Abkürzungen verstehen – richtig deuten und angemessen reagieren

Ein Blutbild beinhaltet neben dem LDL-, HDL-, CRP- und Hk-Wert die Harnsäurewerte. Diese tragen die Abkürzung „HS“. Die Normalwerte der Harnsäure liegen bei Frauen zwischen 2,4 und 5,7 Milligramm pro Deziliter und bei Männern zwischen 3,7 und 7,0 Milligramm pro Deziliter.
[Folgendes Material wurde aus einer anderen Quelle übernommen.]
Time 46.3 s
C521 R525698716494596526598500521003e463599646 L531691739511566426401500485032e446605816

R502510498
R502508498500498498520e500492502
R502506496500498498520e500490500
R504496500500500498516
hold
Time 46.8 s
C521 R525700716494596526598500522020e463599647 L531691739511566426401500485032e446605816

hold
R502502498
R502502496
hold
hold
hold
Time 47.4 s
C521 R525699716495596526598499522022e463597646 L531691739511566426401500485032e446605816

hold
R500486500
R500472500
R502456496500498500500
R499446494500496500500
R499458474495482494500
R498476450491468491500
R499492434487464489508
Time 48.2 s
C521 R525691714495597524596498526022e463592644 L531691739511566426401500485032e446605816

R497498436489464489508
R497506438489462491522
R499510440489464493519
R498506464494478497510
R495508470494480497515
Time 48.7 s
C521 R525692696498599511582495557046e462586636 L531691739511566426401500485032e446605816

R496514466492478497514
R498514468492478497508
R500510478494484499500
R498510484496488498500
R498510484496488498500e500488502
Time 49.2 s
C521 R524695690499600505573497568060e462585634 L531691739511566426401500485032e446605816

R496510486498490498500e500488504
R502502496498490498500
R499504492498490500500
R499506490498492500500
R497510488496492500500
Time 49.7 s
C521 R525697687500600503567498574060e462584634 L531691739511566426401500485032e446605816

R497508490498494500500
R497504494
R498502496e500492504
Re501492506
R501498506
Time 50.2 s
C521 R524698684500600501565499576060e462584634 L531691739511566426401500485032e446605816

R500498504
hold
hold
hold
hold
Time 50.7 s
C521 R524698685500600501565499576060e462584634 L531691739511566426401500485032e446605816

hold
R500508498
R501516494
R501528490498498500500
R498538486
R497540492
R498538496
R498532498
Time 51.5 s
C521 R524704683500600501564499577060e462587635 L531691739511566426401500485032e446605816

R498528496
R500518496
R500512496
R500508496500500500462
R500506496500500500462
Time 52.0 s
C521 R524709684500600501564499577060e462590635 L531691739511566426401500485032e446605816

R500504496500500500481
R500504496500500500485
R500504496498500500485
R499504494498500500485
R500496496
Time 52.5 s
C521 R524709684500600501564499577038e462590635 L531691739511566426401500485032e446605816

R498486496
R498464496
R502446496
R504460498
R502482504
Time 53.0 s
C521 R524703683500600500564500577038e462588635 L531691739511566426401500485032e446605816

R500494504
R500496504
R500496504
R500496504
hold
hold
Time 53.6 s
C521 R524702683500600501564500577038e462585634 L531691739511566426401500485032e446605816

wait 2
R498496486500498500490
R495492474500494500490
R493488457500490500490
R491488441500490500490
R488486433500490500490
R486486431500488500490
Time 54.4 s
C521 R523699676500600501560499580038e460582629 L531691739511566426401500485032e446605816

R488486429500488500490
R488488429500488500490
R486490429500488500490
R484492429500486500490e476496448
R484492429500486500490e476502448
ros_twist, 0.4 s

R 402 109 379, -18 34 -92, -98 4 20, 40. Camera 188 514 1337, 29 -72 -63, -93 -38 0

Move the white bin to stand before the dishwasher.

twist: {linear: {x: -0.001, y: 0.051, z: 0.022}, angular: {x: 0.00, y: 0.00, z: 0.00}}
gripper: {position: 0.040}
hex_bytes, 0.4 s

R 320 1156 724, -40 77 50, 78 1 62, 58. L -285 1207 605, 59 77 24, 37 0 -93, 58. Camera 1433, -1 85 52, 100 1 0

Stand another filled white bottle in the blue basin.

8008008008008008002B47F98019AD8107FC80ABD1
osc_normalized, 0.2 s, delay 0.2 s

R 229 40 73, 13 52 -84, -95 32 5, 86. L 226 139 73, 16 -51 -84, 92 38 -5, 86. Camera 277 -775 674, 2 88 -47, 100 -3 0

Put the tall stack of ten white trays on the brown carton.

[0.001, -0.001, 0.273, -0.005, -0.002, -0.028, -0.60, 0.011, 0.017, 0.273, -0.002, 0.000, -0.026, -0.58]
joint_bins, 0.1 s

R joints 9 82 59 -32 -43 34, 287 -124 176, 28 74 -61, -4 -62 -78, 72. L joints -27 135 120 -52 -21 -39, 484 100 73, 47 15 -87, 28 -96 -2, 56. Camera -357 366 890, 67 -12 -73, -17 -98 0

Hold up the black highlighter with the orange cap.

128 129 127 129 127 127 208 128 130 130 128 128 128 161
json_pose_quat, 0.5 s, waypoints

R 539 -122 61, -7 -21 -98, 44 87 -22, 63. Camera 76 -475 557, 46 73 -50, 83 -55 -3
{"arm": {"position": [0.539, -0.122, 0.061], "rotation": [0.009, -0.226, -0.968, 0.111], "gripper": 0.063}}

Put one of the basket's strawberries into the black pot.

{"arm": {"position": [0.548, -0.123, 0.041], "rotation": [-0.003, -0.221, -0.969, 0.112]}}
Ein erhöhter Harnsäurewert deutet auf eine Fehlfunktion der Nieren hin. Die Ursache hierfür ist beispielsweise eine Ernährung mit purinreichen Mahlzeiten. Nicht zuletzt zählt der Gamma GT-Wert zu den wissenswerten Blutwerte Abkürzungen. Die Bezeichnung des Wertes steht für „Gamma-Glutamyl-Transferase“. Damit ist ein Enzym gemeint, das in verschiedenen Organen des menschlichen Körpers vorkommt. Die Gamma-GT-Werte, die ein Blutbild enthält, stammen aus der Leber des Patienten. Liegen Schäden der Leber oder Gallenwege vor, steigt der Gamma-GT-Wert an. Wer die wichtigsten Abkürzungen der Blutwerte beherrscht, erkennt die vorliegenden Fehlfunktionen des eigenen Körpers frühzeitig und reagiert darauf angemessen.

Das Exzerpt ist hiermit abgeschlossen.